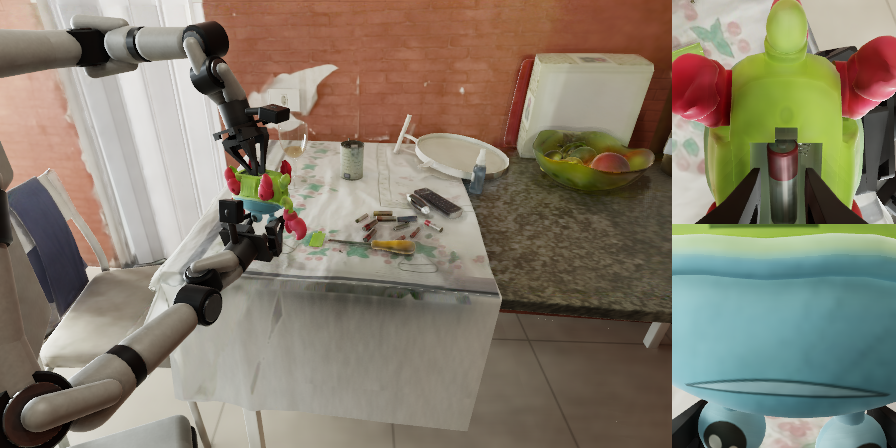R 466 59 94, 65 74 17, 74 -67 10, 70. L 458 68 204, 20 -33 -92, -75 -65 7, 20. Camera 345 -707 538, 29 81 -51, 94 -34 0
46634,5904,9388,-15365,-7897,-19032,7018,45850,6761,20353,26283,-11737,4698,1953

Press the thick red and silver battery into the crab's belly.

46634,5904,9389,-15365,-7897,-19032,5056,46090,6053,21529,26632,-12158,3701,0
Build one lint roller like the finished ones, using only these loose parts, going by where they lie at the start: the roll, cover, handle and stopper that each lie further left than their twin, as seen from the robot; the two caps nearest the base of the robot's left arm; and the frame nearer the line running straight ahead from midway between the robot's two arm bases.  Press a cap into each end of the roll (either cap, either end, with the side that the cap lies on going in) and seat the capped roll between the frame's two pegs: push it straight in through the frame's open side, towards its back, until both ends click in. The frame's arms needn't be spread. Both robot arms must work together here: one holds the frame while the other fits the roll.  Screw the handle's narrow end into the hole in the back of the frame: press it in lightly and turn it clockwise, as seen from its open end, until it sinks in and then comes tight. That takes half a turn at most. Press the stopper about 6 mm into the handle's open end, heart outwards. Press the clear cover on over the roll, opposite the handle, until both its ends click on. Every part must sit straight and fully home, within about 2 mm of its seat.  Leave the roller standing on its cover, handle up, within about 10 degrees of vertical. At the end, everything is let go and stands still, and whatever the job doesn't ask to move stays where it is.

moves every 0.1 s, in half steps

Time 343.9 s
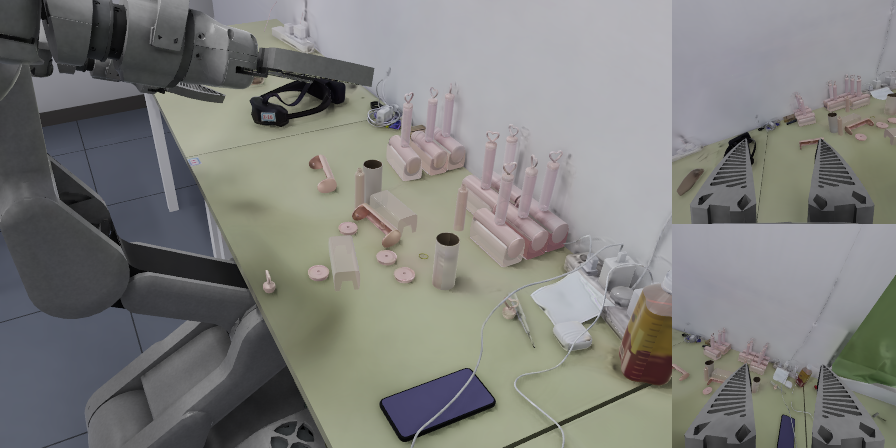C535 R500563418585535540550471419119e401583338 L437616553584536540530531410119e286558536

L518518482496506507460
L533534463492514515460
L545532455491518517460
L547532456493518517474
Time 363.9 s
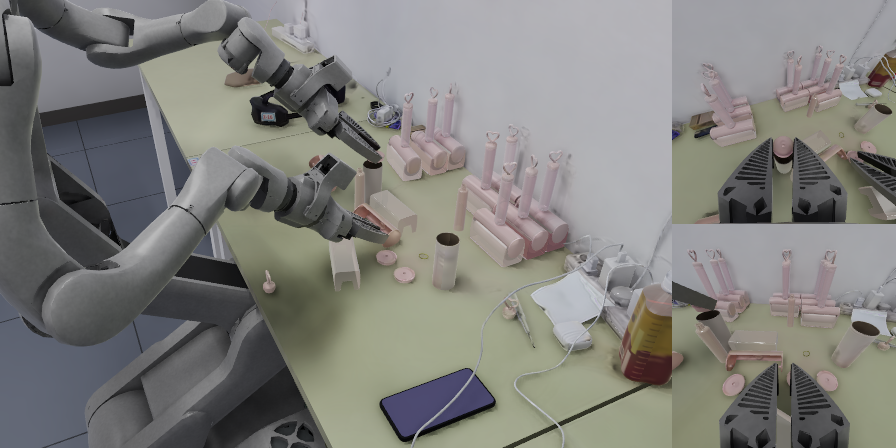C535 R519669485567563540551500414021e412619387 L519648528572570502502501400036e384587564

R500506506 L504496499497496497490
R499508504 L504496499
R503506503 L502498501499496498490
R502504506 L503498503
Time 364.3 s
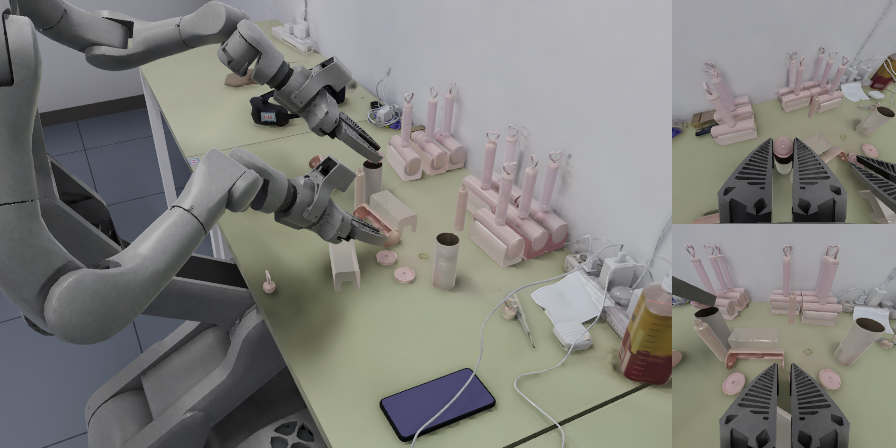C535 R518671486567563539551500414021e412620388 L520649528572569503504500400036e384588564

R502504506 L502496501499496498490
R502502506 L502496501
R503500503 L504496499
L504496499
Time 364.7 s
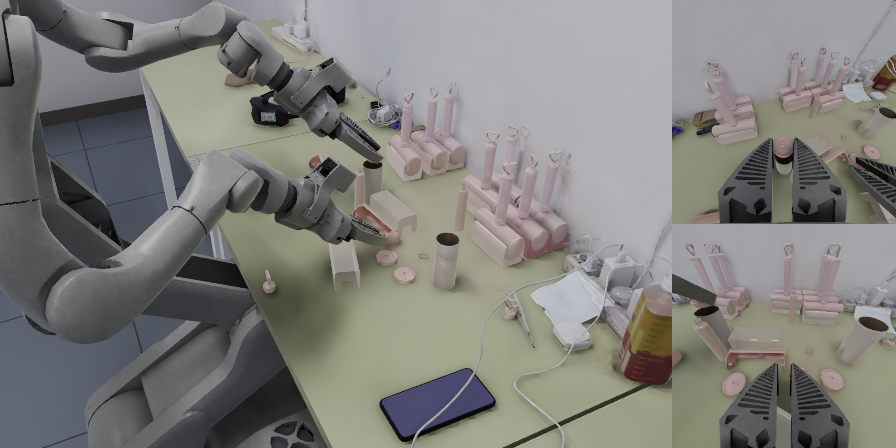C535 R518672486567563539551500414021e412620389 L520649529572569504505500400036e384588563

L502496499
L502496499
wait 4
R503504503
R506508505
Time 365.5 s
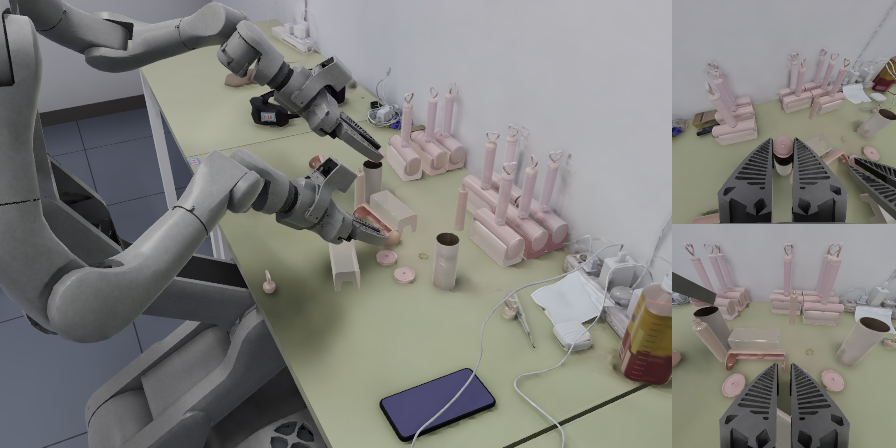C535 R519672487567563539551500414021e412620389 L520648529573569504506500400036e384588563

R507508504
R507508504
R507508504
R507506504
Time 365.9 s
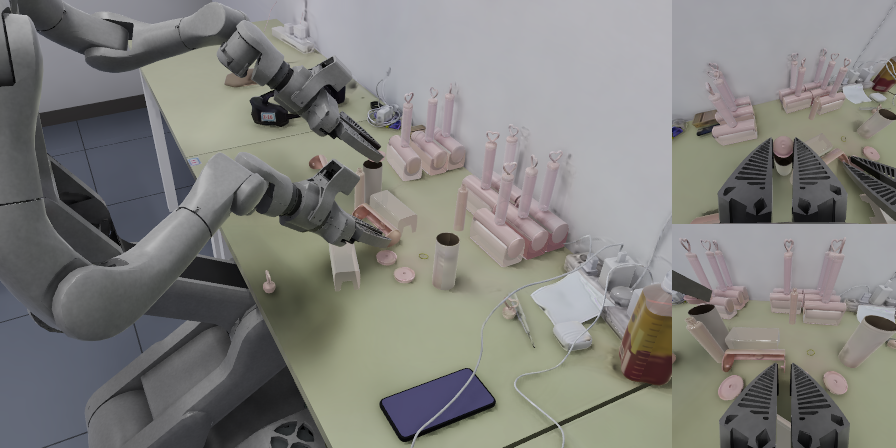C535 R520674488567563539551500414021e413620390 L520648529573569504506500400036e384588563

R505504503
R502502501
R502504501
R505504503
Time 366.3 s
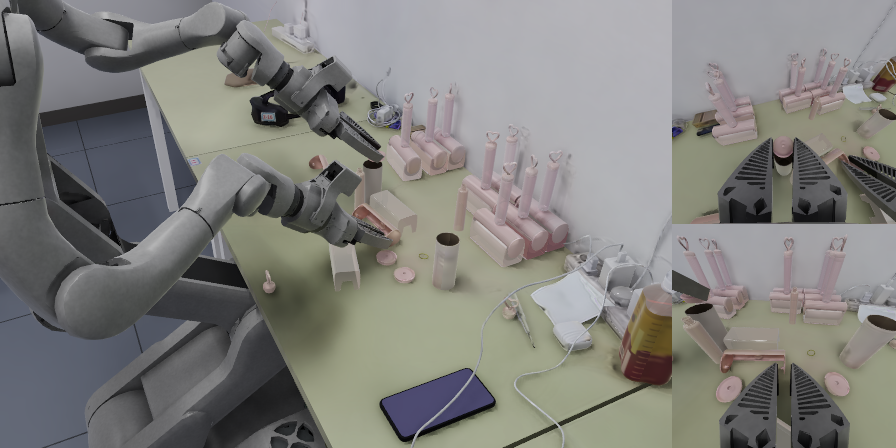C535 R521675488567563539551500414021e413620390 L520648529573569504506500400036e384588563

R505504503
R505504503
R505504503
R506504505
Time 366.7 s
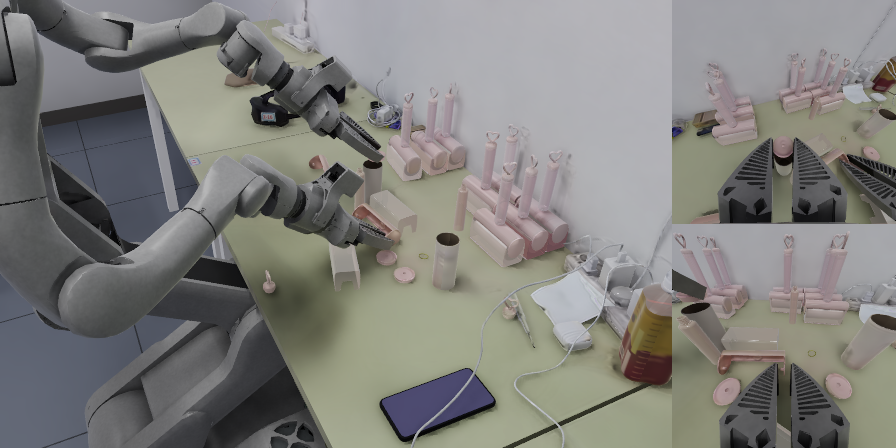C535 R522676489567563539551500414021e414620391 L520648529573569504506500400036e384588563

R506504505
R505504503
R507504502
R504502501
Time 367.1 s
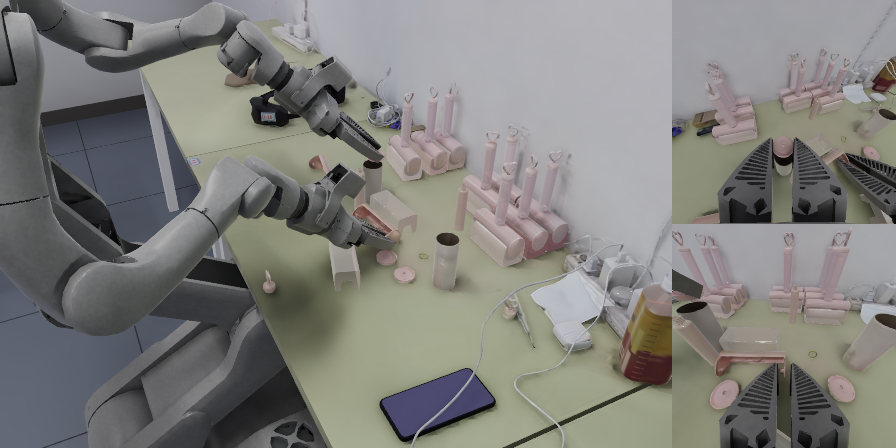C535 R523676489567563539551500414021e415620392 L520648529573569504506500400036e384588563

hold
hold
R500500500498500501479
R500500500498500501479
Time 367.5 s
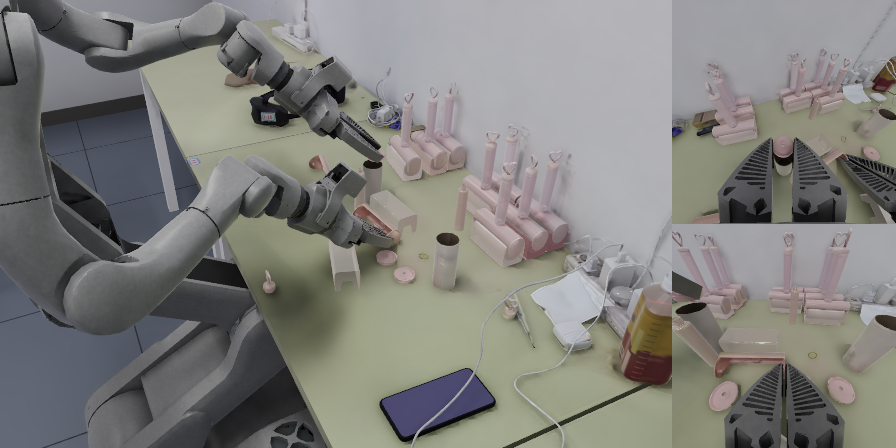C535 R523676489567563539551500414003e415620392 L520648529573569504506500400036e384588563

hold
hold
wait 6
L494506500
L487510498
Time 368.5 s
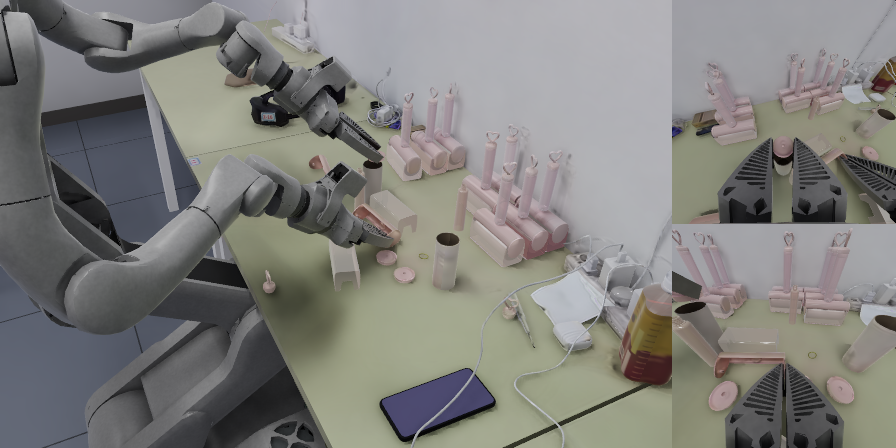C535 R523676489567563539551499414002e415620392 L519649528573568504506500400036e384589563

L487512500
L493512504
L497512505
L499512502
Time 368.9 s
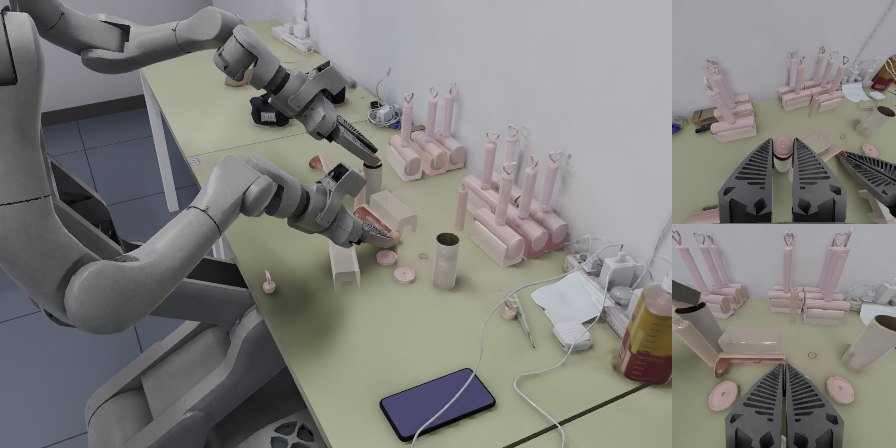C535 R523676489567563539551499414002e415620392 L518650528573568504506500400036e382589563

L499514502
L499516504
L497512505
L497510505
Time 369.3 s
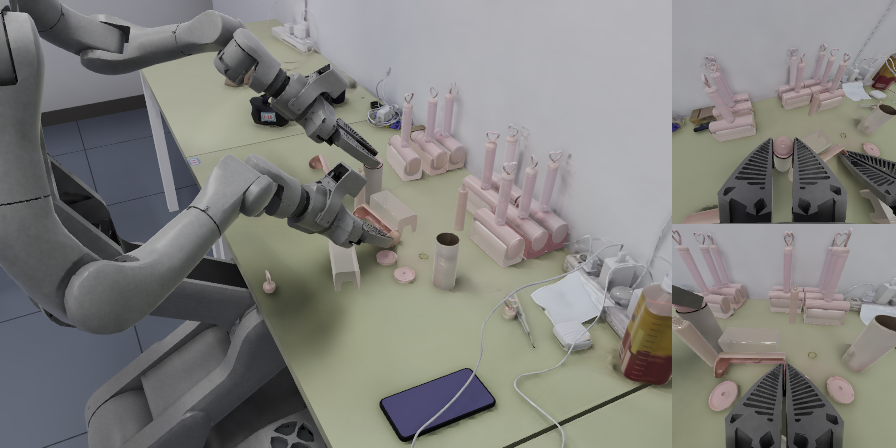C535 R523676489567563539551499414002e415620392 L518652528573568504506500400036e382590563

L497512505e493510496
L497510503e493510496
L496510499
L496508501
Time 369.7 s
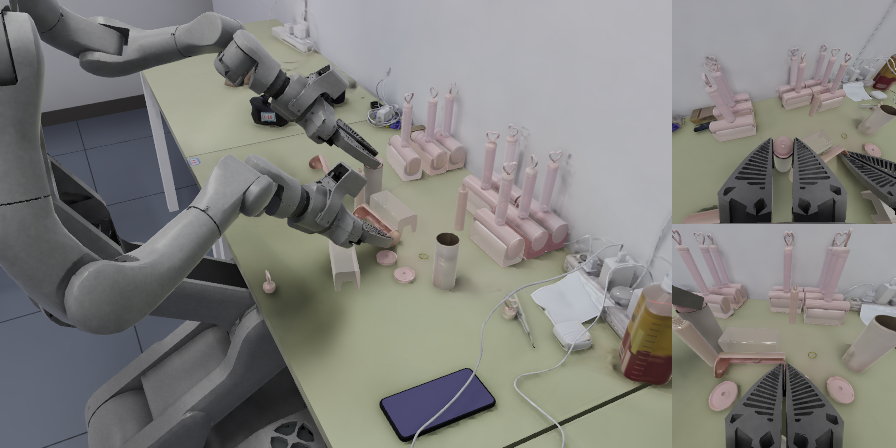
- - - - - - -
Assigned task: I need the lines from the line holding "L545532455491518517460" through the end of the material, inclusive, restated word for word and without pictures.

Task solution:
L545532455491518517460
L547532456493518517474
Time 363.9 s
C535 R519669485567563540551500414021e412619387 L519648528572570502502501400036e384587564

R500506506 L504496499497496497490
R499508504 L504496499
R503506503 L502498501499496498490
R502504506 L503498503
Time 364.3 s
C535 R518671486567563539551500414021e412620388 L520649528572569503504500400036e384588564

R502504506 L502496501499496498490
R502502506 L502496501
R503500503 L504496499
L504496499
Time 364.7 s
C535 R518672486567563539551500414021e412620389 L520649529572569504505500400036e384588563

L502496499
L502496499
wait 4
R503504503
R506508505
Time 365.5 s
C535 R519672487567563539551500414021e412620389 L520648529573569504506500400036e384588563

R507508504
R507508504
R507508504
R507506504
Time 365.9 s
C535 R520674488567563539551500414021e413620390 L520648529573569504506500400036e384588563

R505504503
R502502501
R502504501
R505504503
Time 366.3 s
C535 R521675488567563539551500414021e413620390 L520648529573569504506500400036e384588563

R505504503
R505504503
R505504503
R506504505
Time 366.7 s
C535 R522676489567563539551500414021e414620391 L520648529573569504506500400036e384588563

R506504505
R505504503
R507504502
R504502501
Time 367.1 s
C535 R523676489567563539551500414021e415620392 L520648529573569504506500400036e384588563

hold
hold
R500500500498500501479
R500500500498500501479
Time 367.5 s
C535 R523676489567563539551500414003e415620392 L520648529573569504506500400036e384588563

hold
hold
wait 6
L494506500
L487510498
Time 368.5 s
C535 R523676489567563539551499414002e415620392 L519649528573568504506500400036e384589563

L487512500
L493512504
L497512505
L499512502
Time 368.9 s
C535 R523676489567563539551499414002e415620392 L518650528573568504506500400036e382589563

L499514502
L499516504
L497512505
L497510505
Time 369.3 s
C535 R523676489567563539551499414002e415620392 L518652528573568504506500400036e382590563

L497512505e493510496
L497510503e493510496
L496510499
L496508501
Time 369.7 s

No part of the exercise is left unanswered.